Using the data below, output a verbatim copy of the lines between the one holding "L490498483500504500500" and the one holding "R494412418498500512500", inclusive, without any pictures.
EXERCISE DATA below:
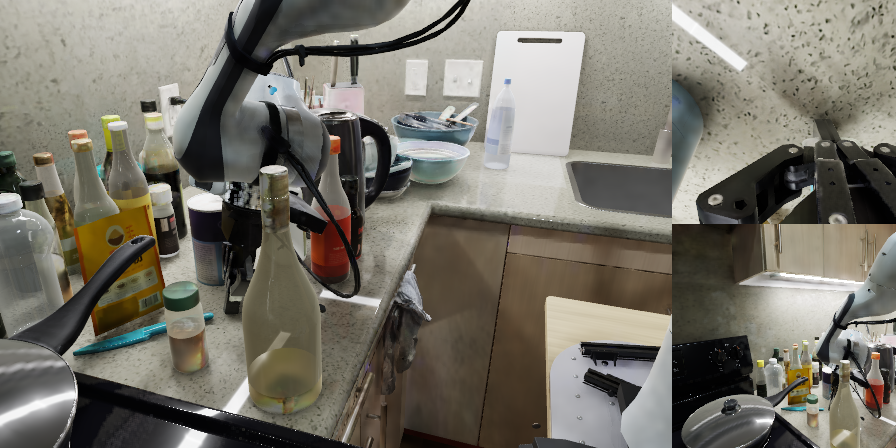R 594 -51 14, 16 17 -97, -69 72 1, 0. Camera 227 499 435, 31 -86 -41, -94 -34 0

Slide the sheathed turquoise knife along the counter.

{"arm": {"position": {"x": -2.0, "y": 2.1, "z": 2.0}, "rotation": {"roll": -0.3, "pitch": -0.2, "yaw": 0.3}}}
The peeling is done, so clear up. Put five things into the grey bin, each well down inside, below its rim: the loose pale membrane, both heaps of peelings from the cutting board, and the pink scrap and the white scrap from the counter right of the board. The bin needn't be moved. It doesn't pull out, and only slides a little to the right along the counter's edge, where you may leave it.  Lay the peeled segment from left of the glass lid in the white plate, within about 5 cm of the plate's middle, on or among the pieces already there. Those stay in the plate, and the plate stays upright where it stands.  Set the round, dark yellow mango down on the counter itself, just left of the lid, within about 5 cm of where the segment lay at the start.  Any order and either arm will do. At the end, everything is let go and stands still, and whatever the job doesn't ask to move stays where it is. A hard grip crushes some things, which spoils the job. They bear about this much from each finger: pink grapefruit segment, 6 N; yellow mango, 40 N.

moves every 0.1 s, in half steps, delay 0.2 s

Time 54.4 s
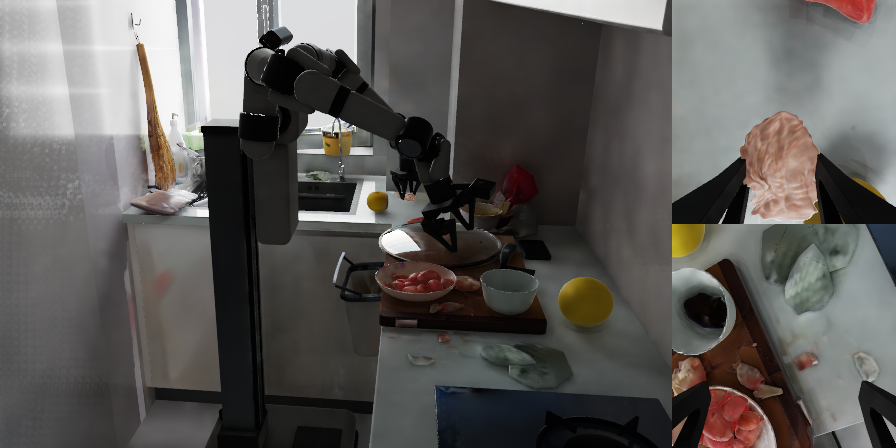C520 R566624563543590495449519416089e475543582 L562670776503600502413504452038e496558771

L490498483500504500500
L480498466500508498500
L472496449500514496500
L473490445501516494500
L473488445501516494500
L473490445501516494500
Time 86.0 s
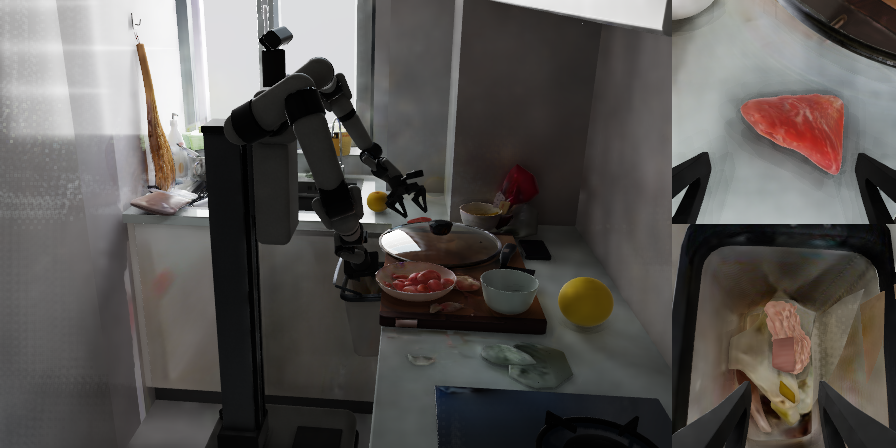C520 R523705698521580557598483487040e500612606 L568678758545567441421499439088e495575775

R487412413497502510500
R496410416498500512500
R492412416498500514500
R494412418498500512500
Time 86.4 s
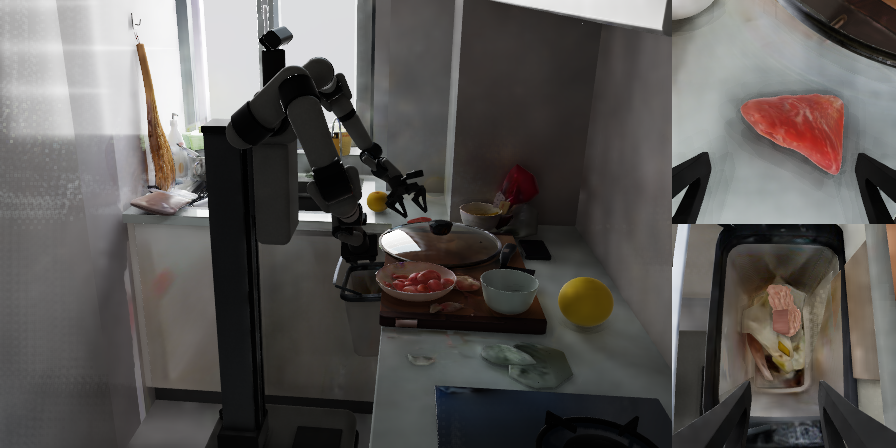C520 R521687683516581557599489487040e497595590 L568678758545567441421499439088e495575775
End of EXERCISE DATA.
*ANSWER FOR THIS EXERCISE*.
L490498483500504500500
L480498466500508498500
L472496449500514496500
L473490445501516494500
L473488445501516494500
L473490445501516494500
Time 86.0 s
C520 R523705698521580557598483487040e500612606 L568678758545567441421499439088e495575775

R487412413497502510500
R496410416498500512500
R492412416498500514500
R494412418498500512500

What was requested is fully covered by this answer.